Modernising Reinforcement Learning-Based Navigation for Embodied Semantic Scene Graph Generation

arXiv cs.AI / 3/27/2026

💬 OpinionSignals & Early TrendsIdeas & Deep AnalysisModels & Research

共有:

Key Points

The paper addresses how embodied agents can efficiently generate semantic scene graphs (SSGs) by navigating under limited action budgets, balancing information gain against navigation cost.
It introduces a modular navigation component for Embodied SSG generation and modernizes decision-making via a revised discrete action formulation and policy architecture choices (single-head atomic vs factorised multi-head over action components).
Experiments study compact vs finer-grained motion sets, evaluate curriculum learning, and optionally add depth-based collision supervision to improve safety.
Results indicate that swapping the optimization algorithm alone boosts SSG completeness by 21% versus the baseline under the same reward shaping, while depth supervision mainly improves execution safety rather than completeness.
The best performance comes from combining modern optimization with a finer-grained, factorised action representation, achieving the strongest completeness–efficiency trade-off.

Abstract

Semantic world models enable embodied agents to reason about objects, relations, and spatial context beyond purely geometric representations. In Organic Computing, such models are a key enabler for objective-driven self-adaptation under uncertainty and resource constraints. The core challenge is to acquire observations maximising model quality and downstream usefulness within a limited action budget. Semantic scene graphs (SSGs) provide a structured and compact representation for this purpose. However, constructing them within a finite action horizon requires exploration strategies that trade off information gain against navigation cost and decide when additional actions yield diminishing returns. This work presents a modular navigation component for Embodied Semantic Scene Graph Generation and modernises its decision-making by replacing the policy-optimisation method and revisiting the discrete action formulation.
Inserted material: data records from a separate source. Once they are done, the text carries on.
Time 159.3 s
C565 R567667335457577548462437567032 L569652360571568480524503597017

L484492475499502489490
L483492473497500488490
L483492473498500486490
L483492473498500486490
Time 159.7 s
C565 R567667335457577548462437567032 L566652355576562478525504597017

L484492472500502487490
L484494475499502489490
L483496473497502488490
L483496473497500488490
We study compact and finer-grained, larger discrete motion sets and compare a single-head policy over atomic actions with a factorised multi-head policy over action components. We evaluate curriculum learning and optional depth-based collision supervision, and assess SSG completeness, execution safety, and navigation behaviour. Results show that replacing the optimisation algorithm alone improves SSG completeness by 21\% relative to the baseline under identical reward shaping. Depth mainly affects execution safety (collision-free motion), while completeness remains largely unchanged. Combining modern optimisation with a finer-grained, factorised action representation yields the strongest overall completeness--efficiency trade-off.